时侠圣, 郑荣濠, 林志赟, 颜钢锋. 基于鞍点方程的分布式经济调度算法. 浙江大学学报(工学版)[J], 2020, 54(4): 678-683 doi:10.3785/j.issn.1008-973X.2020.04.006

SHI Xia-sheng, ZHENG Rong-hao, LIN Zhi-yun, YAN Gang-feng. Saddle dynamic based distributed algorithm for economic dispatch problem. Journal of Zhejiang University(Engineering Science)[J], 2020, 54(4): 678-683 doi:10.3785/j.issn.1008-973X.2020.04.006

近年来,经济调度在电力市场、金融市场、风力发电厂、智能电网和能源资源分配等领域引起了广泛的关注. 为了解决经济调度问题,许多学者提出大量的集中式算法,例如梯度搜索和拉格朗日迭代等[1-2]. 集中式算法对于大型节点网络而言是不合适的. 因为集中式算法需要1个控制中心来收集整个网络的信息,会带来一些性能上的约束,比如较高的通信需求和通信消耗、灵活性差、计算负担重等问题.
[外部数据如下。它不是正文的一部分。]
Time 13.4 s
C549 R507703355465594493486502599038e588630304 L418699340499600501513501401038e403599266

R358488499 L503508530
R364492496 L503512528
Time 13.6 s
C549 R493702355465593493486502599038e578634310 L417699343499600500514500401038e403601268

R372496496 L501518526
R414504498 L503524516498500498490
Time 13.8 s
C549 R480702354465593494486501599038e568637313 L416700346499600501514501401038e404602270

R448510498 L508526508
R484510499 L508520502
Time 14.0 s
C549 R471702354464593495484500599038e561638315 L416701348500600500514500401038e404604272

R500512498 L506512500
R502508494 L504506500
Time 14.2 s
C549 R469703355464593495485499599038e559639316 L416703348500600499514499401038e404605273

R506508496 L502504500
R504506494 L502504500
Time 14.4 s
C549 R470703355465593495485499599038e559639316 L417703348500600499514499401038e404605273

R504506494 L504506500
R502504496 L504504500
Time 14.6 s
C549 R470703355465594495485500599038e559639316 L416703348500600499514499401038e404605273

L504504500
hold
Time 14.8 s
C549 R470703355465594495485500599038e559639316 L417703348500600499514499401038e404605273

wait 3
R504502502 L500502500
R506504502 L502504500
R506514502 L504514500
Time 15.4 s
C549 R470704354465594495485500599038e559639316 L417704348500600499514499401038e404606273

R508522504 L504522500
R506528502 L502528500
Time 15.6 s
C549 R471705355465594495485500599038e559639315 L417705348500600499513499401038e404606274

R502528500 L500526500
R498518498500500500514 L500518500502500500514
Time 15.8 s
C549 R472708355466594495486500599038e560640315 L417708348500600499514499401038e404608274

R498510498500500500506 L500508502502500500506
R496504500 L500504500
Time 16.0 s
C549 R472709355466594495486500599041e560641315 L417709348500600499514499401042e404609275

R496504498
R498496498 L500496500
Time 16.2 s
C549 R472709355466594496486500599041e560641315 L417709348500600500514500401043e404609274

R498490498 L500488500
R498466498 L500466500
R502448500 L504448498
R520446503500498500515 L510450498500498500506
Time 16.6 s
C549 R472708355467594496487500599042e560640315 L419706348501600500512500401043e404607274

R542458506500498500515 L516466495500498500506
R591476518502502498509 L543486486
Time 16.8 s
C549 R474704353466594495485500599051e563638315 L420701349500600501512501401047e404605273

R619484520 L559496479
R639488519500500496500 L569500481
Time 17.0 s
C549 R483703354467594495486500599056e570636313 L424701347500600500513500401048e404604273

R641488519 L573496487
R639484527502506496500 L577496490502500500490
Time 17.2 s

为了克服上述集中式算法所带来的缺陷,许多学者提出大量基于离散系统的分布式优化算法[3-18],例如梯度算法[3-6]、残差法[7-9]、push-sum算法[10-11]、二分法[12]、一致性算法[13-16]、交替乘子法[17]、粒子群算法[18]等. 近年来,更多的学者寻找更合适的连续系统算法来解决分布式优化问题[19-25]. 从连续系统角度来看,通过微分包含理论等分析方法,可以得到更强的最优协调控制理论条件. 因为连续系统对应目标函数最陡的梯度方向. 通过罚函数法消掉不等式约束,Cherukuri等[26]提出针对一阶连续多智能体系统的分布式协调算法. 受到上述文献的激发,He等[27]设计集中式二阶算法.Wang等[28]研究分布式2阶系统的动态方程. 与上述方法不同,Hoang等[29]以鞍点动态方程出发,提出分布式控制算法用于解决最优资源分配问题。Zheng等[30]以多智能体一致性为基础,提出分布式算法.

上述算法都是从无向图或有向平衡网络出发,无向网络算法中都需要构建一系列双随机矩阵,阻碍了这些算法的开发和实际应用,特别是在随时间变化的一般非平衡有向实际网络环境中,因为双随机矩阵的条件难以以分布式方式满足. 在现代电力系统的应用中,无向时变网络已经不能完全满足智能电网中复杂度更高以及不对等通信条件下的发展要求[9].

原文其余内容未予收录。